A school of herring.Washington Sea Grant
Fisheries managers typically strive to strike a delicate balance between two, often competing, types of needs: the needs for fishermen's profits and the needs for the planet. But in 1994, entrepreneur John Elkington posited that true sustainability requires consideration of a third "P" - the needs of the people. In making this argument, he coined the term "the triple bottom line."
In a new study, an interdisciplinary group of researchers used Pacific herring in Haida Gwaii, British Columbia, as a case study for modeling the implicit tradeoffs within the triple bottom line that result from various fisheries management decisions. They found that considering spatial dynamics is a key component of this modeling process - for example, considering the geographic areas of the fish populations, the areas that are important to the various communities of people, and the areas that are impacted by management decisions.
Published Sept. 30 in the journal Fish and Fisheries, the study is one of the outcomes of the Ocean Modeling Forum, a collaboration between the University of Washington and The Nature Conservancy that aims to use models to provide insights on how to best address complex ocean issues.
Pacific herring provided a relevant and timely prototype for modeling the economic, ecological and socio-cultural tradeoffs within a fishery. Herring is in high commercial demand, is a vital part of the food web, and has been central to the social, cultural and economic life of Indigenous communities in the Pacific Northwest for millennia. Herring fisheries have also borne out steep management consequences: the collective North American herring fishery collapsed in 1993, and has required careful management to recover.
"There are so many people who rely on fishing as part of their way of life," said Daniel Okamoto, assistant professor of biological science at Florida State University who led the modeling component of the study. "Everyone wants their piece of the pie. But we need a better way of making decisions regarding fisheries."
While most herring fisheries remain closed or severely limited, some British Columbia stocks have rebuilt to a level at which managers are considering reopening the fishery. However, several critical factors that would determine the success of reopening these fisheries are still missing, the researchers said, including a social-ecological framework to address issues of equity in decision making by integrating traditional knowledge and ecosystem services into management. This study demonstrates a new and concrete way to fill this void.
These social and cultural considerations are notoriously difficult to quantify in such a way that they can be measured against the economic and ecological ones.
"We started from qualitative ethnographic information, including local and traditional knowledge, to identify indicators linked to various benefits and values of herring," explained co-author Melissa Poe, a social scientist at Washington Sea Grant based at the University of Washington. "We then surveyed different user groups to generate quantitative scores for select indicators to determine outcomes for various fishing sectors, abundances of herring and places of harvest."
The social benefits of the herring fishery included in the study were the ability for the commercial fishing fleet to practice harvest, the ability for Indigenous Haida to practice harvest, and community and social relationships within the Indigenous Haida community.
The researchers incorporated these social-ecological indicators along with economic and ecological metrics into a model to analyze their relative tradeoffs under different management scenarios.
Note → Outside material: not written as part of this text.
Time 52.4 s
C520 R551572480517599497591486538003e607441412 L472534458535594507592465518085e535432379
These management scenarios included four target harvest rates of the total herring population, ranging from 10% to 37.5%; three upper-limit harvest thresholds, ranging from 25% to 70%; and two spatial closures, in which a traditional roe, or egg, harvest area is closed to commercial fishing.
"As expected, many management options result in sharp tradeoffs in the triple bottom line," said co-author Tessa Francis, managing director of the Ocean Modeling Forum and lead ecosystem ecologist with the Puget Sound Institute at UW Tacoma. "For example, higher commercial catches reduce ecological and social benefits - this could have been predicted. What's interesting is where we found more balance among the multiple benefits."
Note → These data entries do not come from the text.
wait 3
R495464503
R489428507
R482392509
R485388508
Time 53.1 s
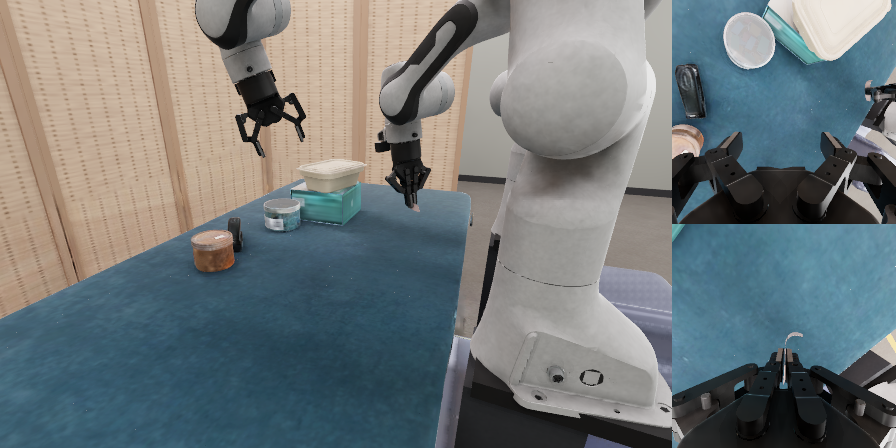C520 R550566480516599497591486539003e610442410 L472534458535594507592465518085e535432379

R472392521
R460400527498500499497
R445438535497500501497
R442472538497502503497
Spatial closures often resulted in win-win-wins: they allow for commercial harvest at open locations while also protecting cultural benefits and reducing the risk of collapse in protected areas. That said, the location of these closures must be carefully considered, accounting for both ecological productivity and the implications to different user groups. For example, while commercial fishermen are relatively mobile, Indigenous harvesters are often constrained to fishing in traditional areas. This shows the need for fishery management models that allow for evaluation at a spatial scale that is culturally relevant.
No one management strategy within the study's model optimized the benefits to all of the people, planet and profit factors. However, having a framework to understand the relative tradeoffs to each of these factors is the first step toward responsibly balancing them, the researchers said. The model developed in this case study could be used not only to evaluate management strategies for Pacific herring fisheries as managers consider reopening them, but also for other fisheries that face similar dilemmas across the globe.
"This work has the potential to be game changing," said co-author Phil Levin, UW professor of practice and lead scientist at the Nature Conservancy. "For years researchers have talked about the triple bottom line but lacked the ability to really assess it. By directly linking quantitative fisheries models for social and cultural outcomes, we now have the ability to truly evaluate the full impacts of alternative management strategies."